While some employers have decided to avoid written
policies in order to maximize "flexibility," others
have no written policies simply because they have
never gotten around to writing one. An employer
subject to state leave statutes --and in truth,
every employer -- should probably have a written
leave of absence policy. Without one, the employer
will find it difficult to comply with its obligations
under the law.1 For example; every Maine
employer is subject to the requirements of the
Maine Human Rights Act with regard to pregnancy
discrimination and reasonable accommodation (see Section
IV), or the Maine Workers' Compensation Act. The
best practice is to have a policy in place before
the legal necessity arises.
There is no question
that the notion of retaining "flexibility" can
be appealing. Uniform rules can seem "rigid"
or "inhumane" under certain circumstances.

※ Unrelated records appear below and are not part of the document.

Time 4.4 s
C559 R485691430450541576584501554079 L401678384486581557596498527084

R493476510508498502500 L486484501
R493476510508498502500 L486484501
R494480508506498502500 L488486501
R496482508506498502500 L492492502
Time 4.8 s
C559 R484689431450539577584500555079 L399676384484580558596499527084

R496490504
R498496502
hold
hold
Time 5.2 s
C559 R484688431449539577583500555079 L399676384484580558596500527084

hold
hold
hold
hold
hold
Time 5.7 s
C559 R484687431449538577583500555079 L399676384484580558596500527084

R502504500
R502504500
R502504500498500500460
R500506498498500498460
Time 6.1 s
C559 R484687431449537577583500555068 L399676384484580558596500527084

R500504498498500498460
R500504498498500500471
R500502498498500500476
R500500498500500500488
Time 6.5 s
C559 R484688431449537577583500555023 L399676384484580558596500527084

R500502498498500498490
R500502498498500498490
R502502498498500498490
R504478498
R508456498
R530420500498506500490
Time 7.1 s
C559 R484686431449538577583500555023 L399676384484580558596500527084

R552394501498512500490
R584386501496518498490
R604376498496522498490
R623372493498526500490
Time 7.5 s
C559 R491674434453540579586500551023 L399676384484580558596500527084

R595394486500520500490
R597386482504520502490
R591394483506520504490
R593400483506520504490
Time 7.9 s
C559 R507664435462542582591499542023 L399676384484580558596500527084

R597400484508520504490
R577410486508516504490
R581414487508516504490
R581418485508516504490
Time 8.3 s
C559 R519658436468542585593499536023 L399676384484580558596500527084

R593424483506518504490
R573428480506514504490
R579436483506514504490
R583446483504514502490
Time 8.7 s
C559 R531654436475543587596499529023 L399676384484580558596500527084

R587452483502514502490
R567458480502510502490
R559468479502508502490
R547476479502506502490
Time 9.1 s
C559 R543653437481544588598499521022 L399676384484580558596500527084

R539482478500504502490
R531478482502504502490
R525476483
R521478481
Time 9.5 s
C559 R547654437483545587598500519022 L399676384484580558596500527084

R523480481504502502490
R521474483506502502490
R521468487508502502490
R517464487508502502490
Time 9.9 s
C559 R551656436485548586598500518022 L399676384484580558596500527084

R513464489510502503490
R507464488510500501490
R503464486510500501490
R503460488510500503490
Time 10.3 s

It is important to remember that in some
cases, if an employer applies a rule too uniformly
it could lead to liability under the "reasonable
accommodation" provisions of various
statutes. Employers must be flexible enough
to explore possible accommodations involving
leaves of absence.
Family and medical
leave statutes are just one type of
law governing entitlement to leaves
and benefits. Other types of legally
mandated leaves include military leave,
and leaves required by "reasonable
accommodation" provisions of anti-discrimination
statutes as the Americans with Disabilities
Act or workers' compensation laws.
Employers may want to include information
about other leaves of absence they
provide, such as sick days, vacations,
funeral leave, jury duty leave, personal
days, etc., in their written policies
Moreover, many employers
believe that it is important to handle each employee's
leave request individually, and that rigid rules
are bad for morale.
On the other hand, uniform rules are easier for
human resources personnel to administer and for
employees to understand. A uniform rule is the
best insurance against violations of Statutes
mandating certain types of leave. A uniform policy
promotes ease of understanding, ease of administration,
and in some circumstances, may help avoid discrimination
claims.
The best practice
is to have a definite, written policy that
has built-in flexibility to cope with documented
special needs of employees. From a litigation
risk standpoint, it is necessary to balance
the risk of discrimination charges based
on disparate treatment with the risk of
discrimination charges based on a failure
to make reasonable accommodations to the
needs of employees with disabilities. Any
leave of absence policy should provide
that it is subject to the requirements
of federal and state law. Even if employers
choose to write their own employee handbooks
and leave policies, I recommend that they
have their legal counsel review their policies
periodically to insure compliance with
the ever-changing regulatory framework.
Employers should coordinate
fringe benefits programs with leave policies.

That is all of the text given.